More than a hundred protesting officers in Port-au-Prince blocked roads, fired guns into the air and broke through gates at the airport and the prime minister’s house, with tensions escalating throughout the day.
Gangs have killed at least 10 officers in the last week, one is missing and another has severe bullet wounds, according to the Haitian National Police.
Video circulating on social media — probably recorded by gangs — shows the naked and bloodied bodies of six men stretched out on the dirt, guns lying on their chests. Another video shows two masked men who are smoking cigarettes from the dismembered hands and feet of the dead men.
The gang that killed them, known as Gan Grif, still has the bodies, police said.
The wave of grisly killings of police officers is the latest example of escalating violence in the Caribbean nation, which has been gripped by gang wars and political chaos since the 2021 assassination of President Jovenel Moise.
One of Haiti’s nearly 200 gangs ambushed a police unit in a mansion-lined stretch of the country’s capital, Port-au-Prince.
His unelected successor as head of the government, Prime Minister Ariel Henry, has asked the United Nations to lead a military intervention, but no country has been willing to send in soldiers.
The deaths enraged members of Fantom 509, an armed group of current and former police officers that has demanded better conditions for officers in sometimes violent protests.
Dozens of these men wove through the city on Thursday, many wearing hoods along with police uniforms and flak jackets and carrying rifles and automatic weapons. They seized buses to block roads and torched tires across the city, leaving smoke billowing through the streets.
Many demanded tougher crackdowns on the gangs and called for the end to Henry’s administration, which many Haitians view as illegitimate. Demonstrators broke down one of the gates outside Henry’s home and a barrier at the Port-au-Prince airport, where he planned to make an appearance later in the day.
“We need a revolution,” screamed one protester dressed in a bulletproof vest, helmet and gas mask. “We are in the streets to fight, for our brothers and sisters who are victims of the bandits. We have to take to the streets every day to get what we want.”
A video recorded by local media shows empty streets and closed businesses on a key road of Port-au-Prince through which the protesting officers passed.
In addition to the bodies displayed by the gang, a number of officers were killed last week in a gun battle with gangs in a neighborhood that was once considered relatively safe.
Since Henry took the reins of the country, 78 police officers have been killed, according to a Thursday report by Haiti’s National Human Rights Defense Network.

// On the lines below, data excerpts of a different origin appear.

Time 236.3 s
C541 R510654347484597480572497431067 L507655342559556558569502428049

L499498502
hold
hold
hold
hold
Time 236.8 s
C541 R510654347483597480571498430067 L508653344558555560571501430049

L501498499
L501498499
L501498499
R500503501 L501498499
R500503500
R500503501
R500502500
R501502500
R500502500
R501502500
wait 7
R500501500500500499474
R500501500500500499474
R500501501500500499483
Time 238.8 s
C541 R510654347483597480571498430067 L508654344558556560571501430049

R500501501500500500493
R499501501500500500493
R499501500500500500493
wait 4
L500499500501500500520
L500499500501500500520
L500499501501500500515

The Haitian National Police expressed condolences to the slain officers’ families and colleagues, and said that it’s “calling for peace and invites police officers to come together to bring forward an institutional response to the different criminal organizations that terrorize the Haitian people.”

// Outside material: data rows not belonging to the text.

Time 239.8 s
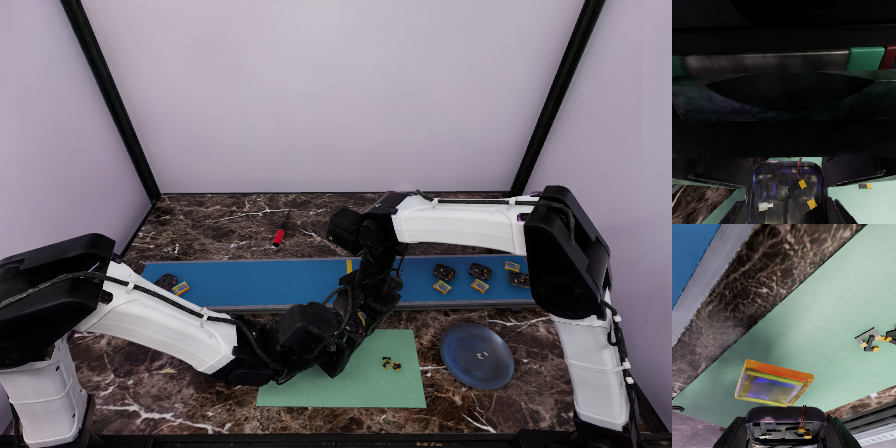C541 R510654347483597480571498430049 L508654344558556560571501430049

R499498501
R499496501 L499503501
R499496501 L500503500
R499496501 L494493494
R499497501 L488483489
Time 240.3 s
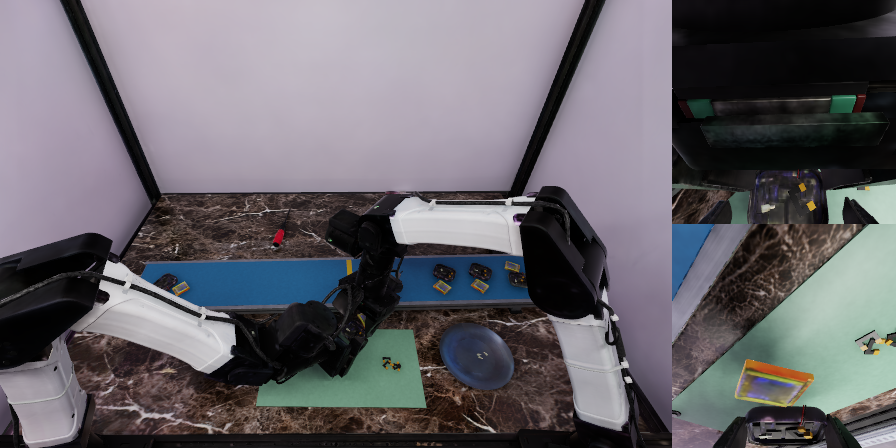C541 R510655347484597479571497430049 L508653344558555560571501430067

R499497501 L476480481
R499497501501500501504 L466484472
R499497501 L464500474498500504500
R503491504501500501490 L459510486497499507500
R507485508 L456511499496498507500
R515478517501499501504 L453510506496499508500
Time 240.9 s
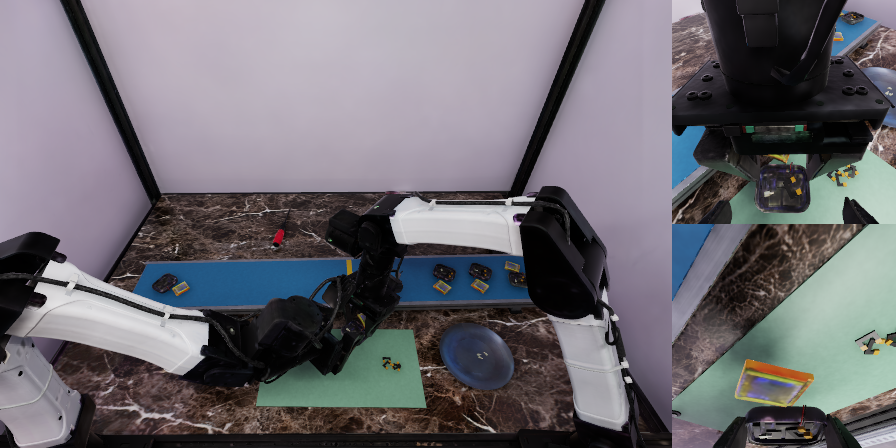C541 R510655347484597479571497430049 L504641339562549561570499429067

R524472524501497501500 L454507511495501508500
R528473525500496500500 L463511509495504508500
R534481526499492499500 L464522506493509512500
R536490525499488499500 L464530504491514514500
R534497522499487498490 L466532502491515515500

The U.S. Embassy in Haiti also asked for calm in a Twitter message Thursday.
The United Nations estimates that 60% of Port-au-Prince is controlled by the gangs. On the streets of the capital, Haitians say it’s more like 100%.

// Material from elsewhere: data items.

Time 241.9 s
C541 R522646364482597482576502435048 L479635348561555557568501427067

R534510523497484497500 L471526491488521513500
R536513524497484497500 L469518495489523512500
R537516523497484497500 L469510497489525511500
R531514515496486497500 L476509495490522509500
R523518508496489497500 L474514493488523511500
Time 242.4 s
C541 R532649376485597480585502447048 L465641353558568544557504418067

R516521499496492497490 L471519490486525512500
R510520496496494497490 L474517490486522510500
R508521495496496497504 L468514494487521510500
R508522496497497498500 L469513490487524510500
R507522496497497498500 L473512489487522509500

This week, the U.N. special envoy for Haiti urged the U.S. and Canadian governments to lead an international armed force to help Haiti combat the gangs. Haitian police, meanwhile, are pleading for more resources.
“The movement will continue; we can’t let police get killed like this,” said one masked man in a police uniform carrying a pistol who did not want to be identified. “We can do the job if they give us ammunition.”